= Credit Rating Agency of Bangladesh Limited =

The Credit Rating Agency of Bangladesh Ltd. (CRAB) is the leading credit rating company in Bangladesh.

== Overview ==
CRAB is a technical partner of ICRA Limited, India. The company was promoted by some of the leading industrial and business personalities of the country as well as institutional investors.

CRAB is an external credit assessment institution accredited by Bangladesh Bank, the central bank of Bangladesh. This allows the company's ratings to be used by banks and financial institutions for capital adequacy reporting under Basel 2 and 3.
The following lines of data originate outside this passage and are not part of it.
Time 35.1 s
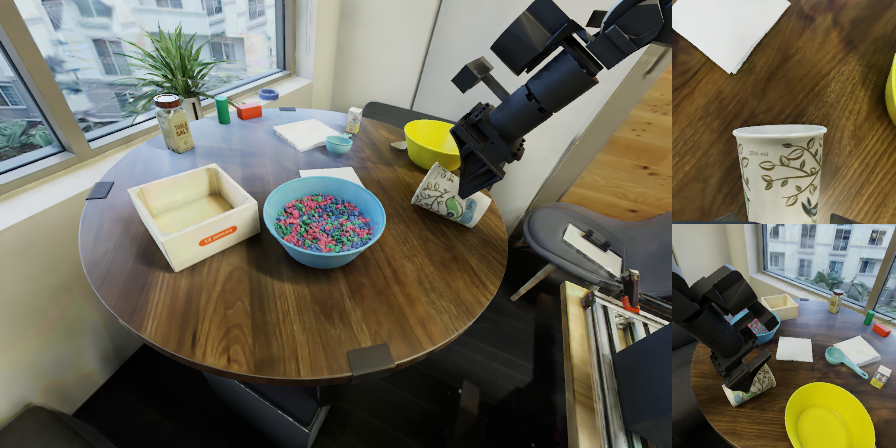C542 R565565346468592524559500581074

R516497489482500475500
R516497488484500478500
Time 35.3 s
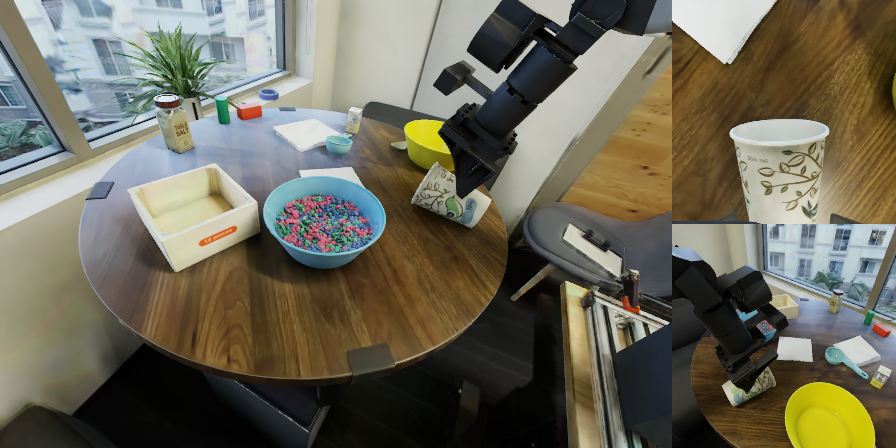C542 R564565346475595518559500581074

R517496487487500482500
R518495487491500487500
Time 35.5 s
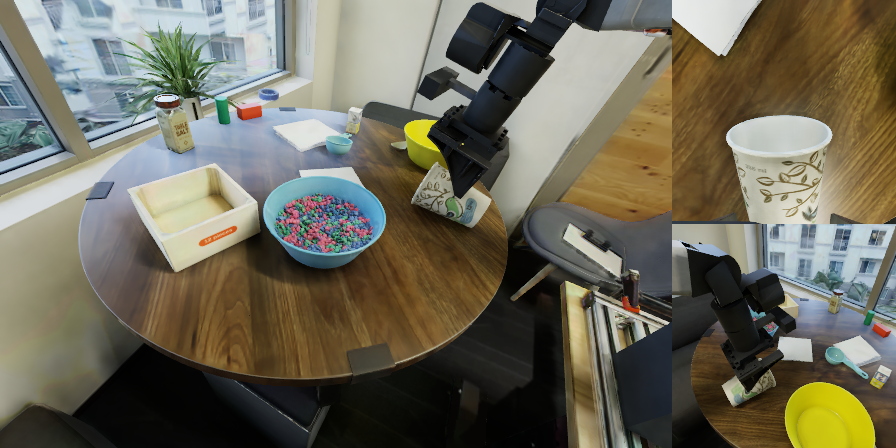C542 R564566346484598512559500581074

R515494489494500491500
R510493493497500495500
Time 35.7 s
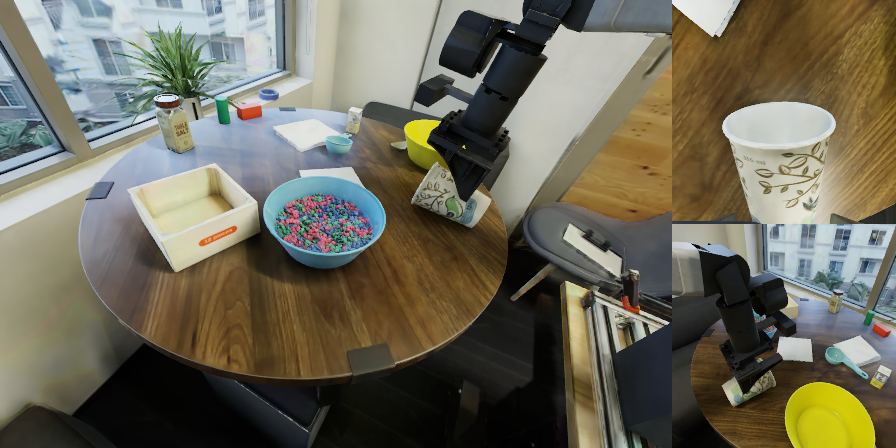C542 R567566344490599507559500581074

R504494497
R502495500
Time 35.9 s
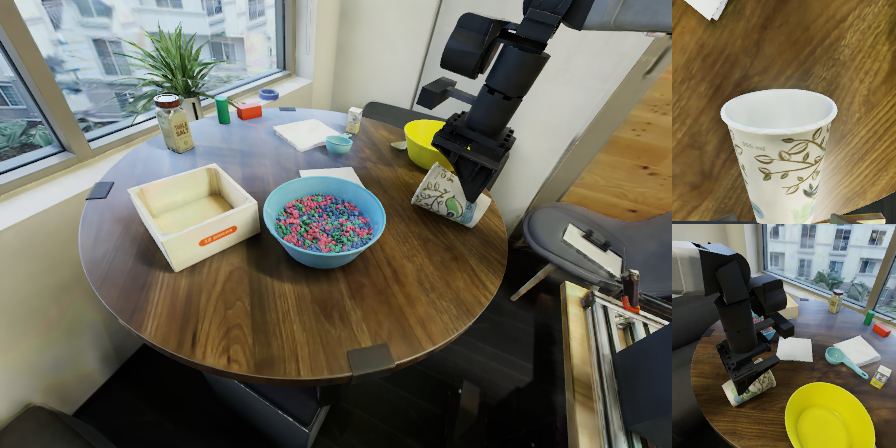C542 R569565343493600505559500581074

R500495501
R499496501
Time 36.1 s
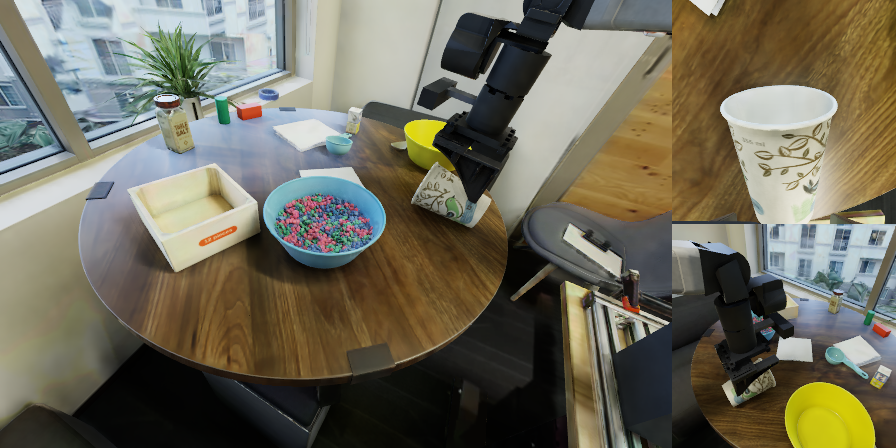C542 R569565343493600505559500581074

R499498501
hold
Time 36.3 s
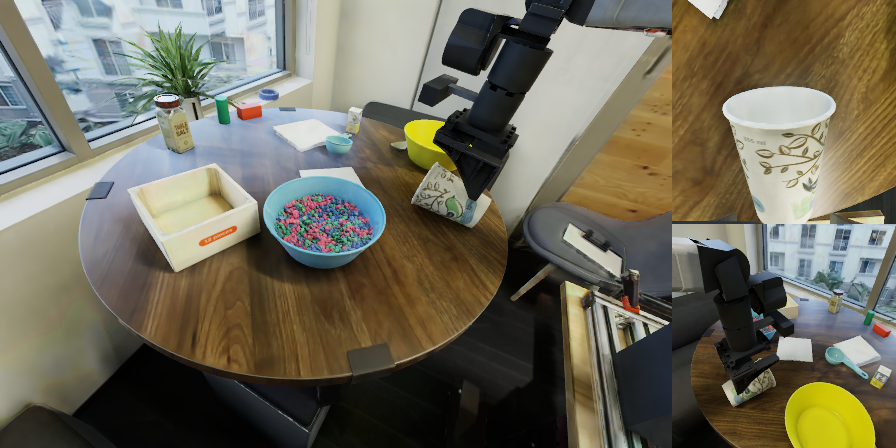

It is also accredited with Insurance Development & Regulatory Authority of Bangladesh for rating of insurance companies.

By 2014, CRAB had rated more than 4,000 entities and instruments across a wide spectrum of industries, including agro inputs, automotive, cement, cold storage, textile, garments, engineering, rice mill, food and allied, pharmaceuticals, telecom, steel, trading, banks, FIs, MFIs, insurances and utilities (power, oil & gas, and transportation).

CRAB's highly specialized analyst teams servicing clients across the country and thereby ensuring comprehensive geographic coverage. CRAB's ratings are used extensively by all kinds of investors and lenders to assess risks associated with credit or investment decisions. Besides, CRAB's ratings and consultancy are also used as key inputs for strategic purposes by players in the corporate, public finance, financial, infrastructure and utilities, and structured finance sectors, among others.